27 Jun 2013

Westminster now has three parties of austerity

Philip Booth writes...

It was with some considerable disappointment that I heard Ed Miliband in the week accepting the Government's spending cuts - one has to ask why would you vote Labour if they are offering more of the same?

In Caroline Lucas' letter in The Guardian on Monday she wrote: "News that Ed Miliband will accept the government's spending cuts, as a starting point for 2015-16, as well as supporting a cap on welfare spending, confirms fears that we now have three parties of austerity at Westminster (Miliband summons up spirit of 45, 22 June).

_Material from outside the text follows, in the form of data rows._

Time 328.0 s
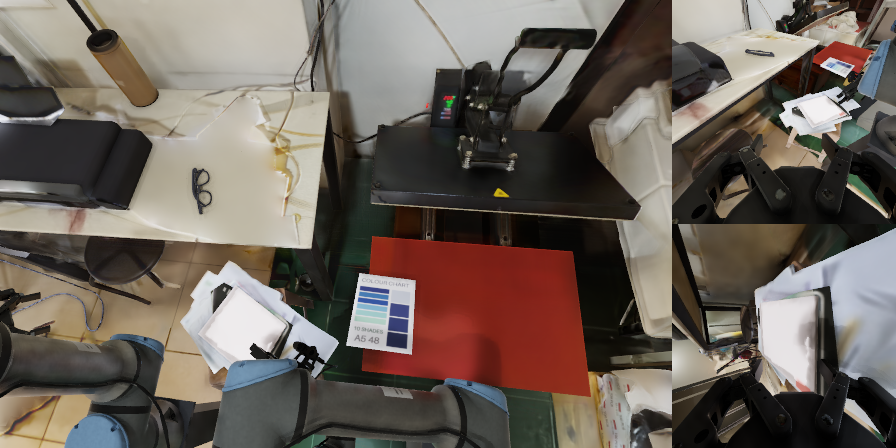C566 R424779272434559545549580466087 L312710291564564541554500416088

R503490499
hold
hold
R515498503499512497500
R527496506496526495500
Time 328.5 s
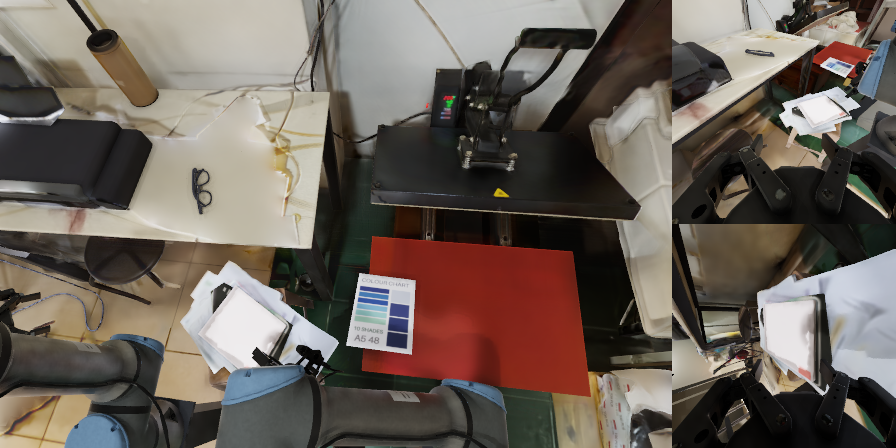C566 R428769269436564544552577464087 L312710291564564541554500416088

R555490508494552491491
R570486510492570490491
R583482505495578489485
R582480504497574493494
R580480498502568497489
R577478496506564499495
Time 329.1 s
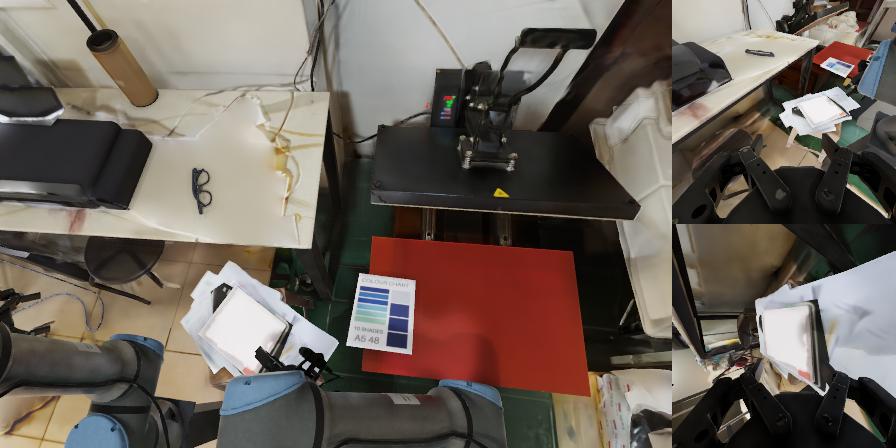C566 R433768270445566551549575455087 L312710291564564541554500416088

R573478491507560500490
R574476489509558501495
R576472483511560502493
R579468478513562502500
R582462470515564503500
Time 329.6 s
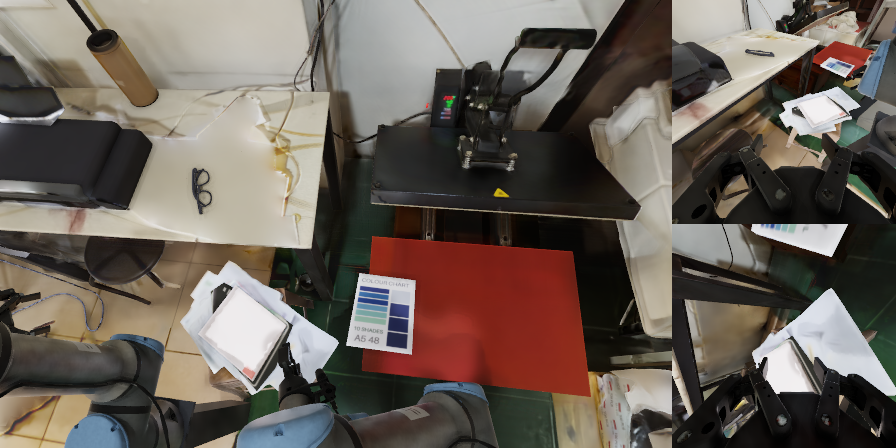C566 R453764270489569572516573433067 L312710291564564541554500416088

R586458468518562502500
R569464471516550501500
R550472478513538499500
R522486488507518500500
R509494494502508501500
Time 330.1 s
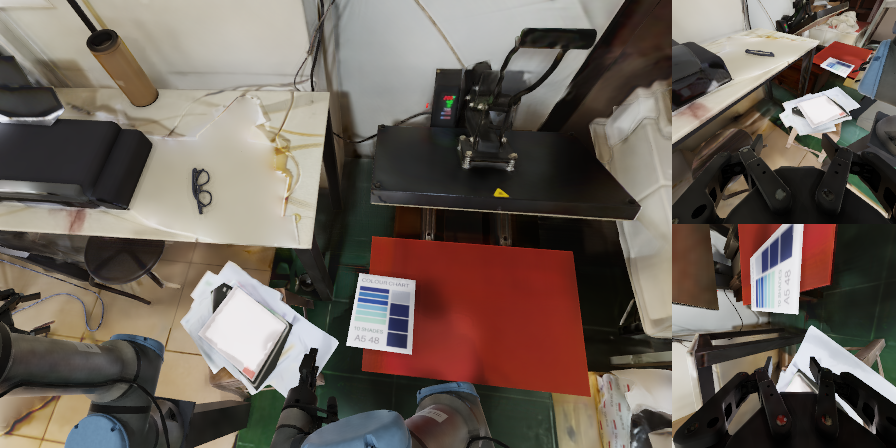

Instead of trying to outcompete the government in some kind of masochistic virility test to see who can threaten the greatest austerity, an opposition party worthy of the name would be making a far stronger case that austerity isn't working, and offering a genuine alternative.

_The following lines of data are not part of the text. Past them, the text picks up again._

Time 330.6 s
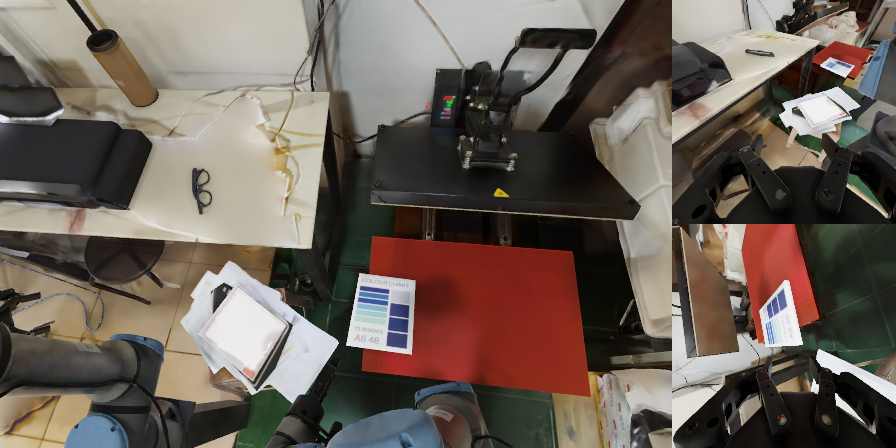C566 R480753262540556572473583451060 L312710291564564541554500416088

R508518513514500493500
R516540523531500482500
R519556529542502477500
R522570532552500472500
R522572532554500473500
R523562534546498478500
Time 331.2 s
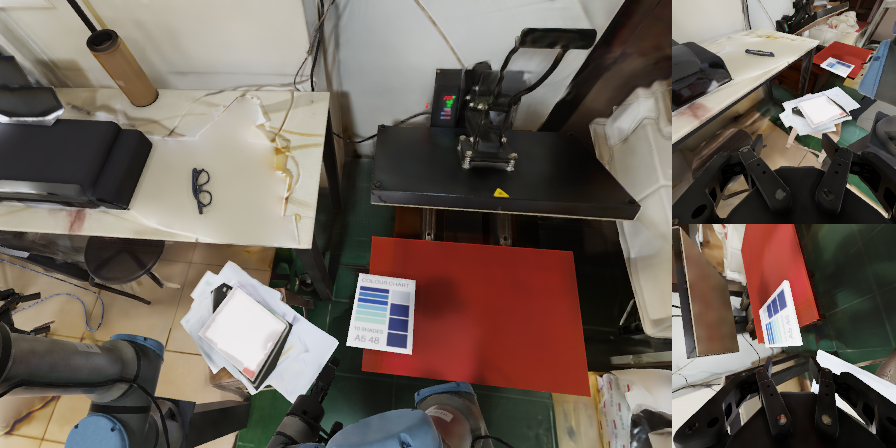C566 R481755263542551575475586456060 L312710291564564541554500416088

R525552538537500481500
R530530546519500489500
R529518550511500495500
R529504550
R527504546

"At the People's Assembly meeting in London on Saturday, more than 4,000 people gathered to build a movement to do just that, based on a recognition that the best way to address the deficit is not by cutting public spending, throwing people out of work and slashing welfare, but by investing in jobs, particularly jobs in the labour-intensive green sector, which would address the growing climate crisis, as well as the economic one.

"Borrowing, based on record low interest rates, a serious crackdown on tax evasion and avoidance, and green quantitative easing to deliver investment directly into the new jobs and infrastructure that the UK urgently needs to make the transition to a more sustainable economy, would all do far more to address the deficit than the confused Tory-lite policies set out by the Labour frontbench."